2
votes

I want to build a microservices architecture. It's supposed to have 13 microservices and 3 clients (2 web and 1 mobile).

In our scenario we have:

  • Employees: Access to specific and shared services and their credentials are stored in Active Directory;
  • Administrators: They are employees with full access. They have specific and shared services and their credentials are stored in Active Directory;
  • Customers: Access to specific and shared services and their credentials are stored in the Identity microservice.

We're going to have an API Gateway.

Every request is handled by API Gateway which should (or invoke the responsible for) check if the token of the request is valid, identify if it is a customer, employee or admin and check if this user has permission to access request API/microservice.

I have some misconceptions about this solution, so I'd appreciate some help for:

  • What are API Gateway responsibilities?
  • What are Identity microservice responsibilities?
  • How to manage to define which APIs/microservices can an employee, a customer and an admin can access or not?
  • How to identify if given user is a customer, an employee or an admin?
1

1 Answers

2
votes

What are API Gateway responsibilities?

API gateway could be understood as one service that sits in front of all other services and let you expose these services to the client. In doing so it allowing all the traffic to pass through itself and it can, therefore, do lot many things like

  • Security
  • Logging
  • Routing
  • Versioning
  • Transforming

You have an incoming request with headers and you need to pass it along to downstream service that will actually be processing the request. API gateway can do pretty much everything in between like those mentioned above.

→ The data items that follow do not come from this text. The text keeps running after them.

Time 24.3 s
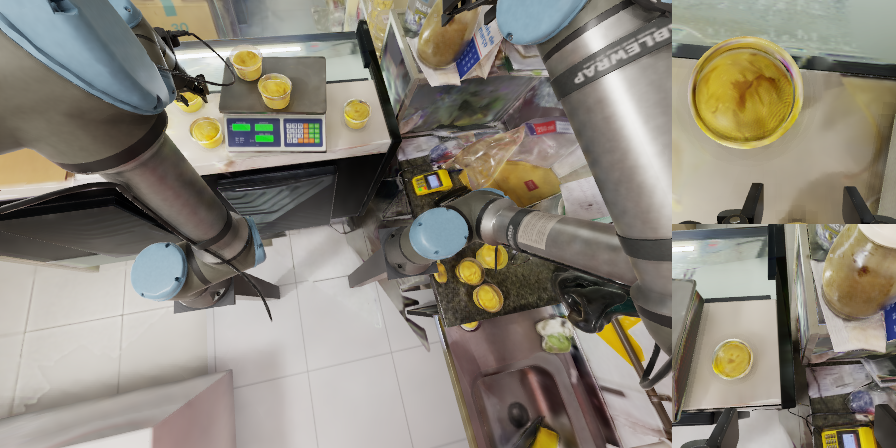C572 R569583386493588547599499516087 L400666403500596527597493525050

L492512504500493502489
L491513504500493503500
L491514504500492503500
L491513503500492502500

What are Identity microservice responsibilities?

Identity is the set of data that help you identify the user uniquely. In your case, you have Active Directory which has identity information of all your employees. Similarly, you can keep information about the customer is one such service. Identity should be solely responsible for the basic demographic info of the user that helps you identify him. Alongside this, such a service may need to provide for the security around using the identity.

Identity can have roles and the services when communicating with each other need to pass along the information that tells the downstream service about the identity and some means by which this service can verify the identity information being passed.

This is where OAuth comes into play, and if you add identity, identity provider and authorization you get something called OIDC or OpenID Connect

With this, you should be able to define roles for each of your identities and then let the individual service decide what a particular identity with a particular role can do or cannot do.

How to identify if given user is a customer, an employee or an admin?

Well, you can use the role to identify (if you can add roles to your identities) or just let your identity service answer this for you. Pass the userId and let the service tell you what kind of user it is based on where this user data was sourced. It is little difficult to answer this unless I have more insight.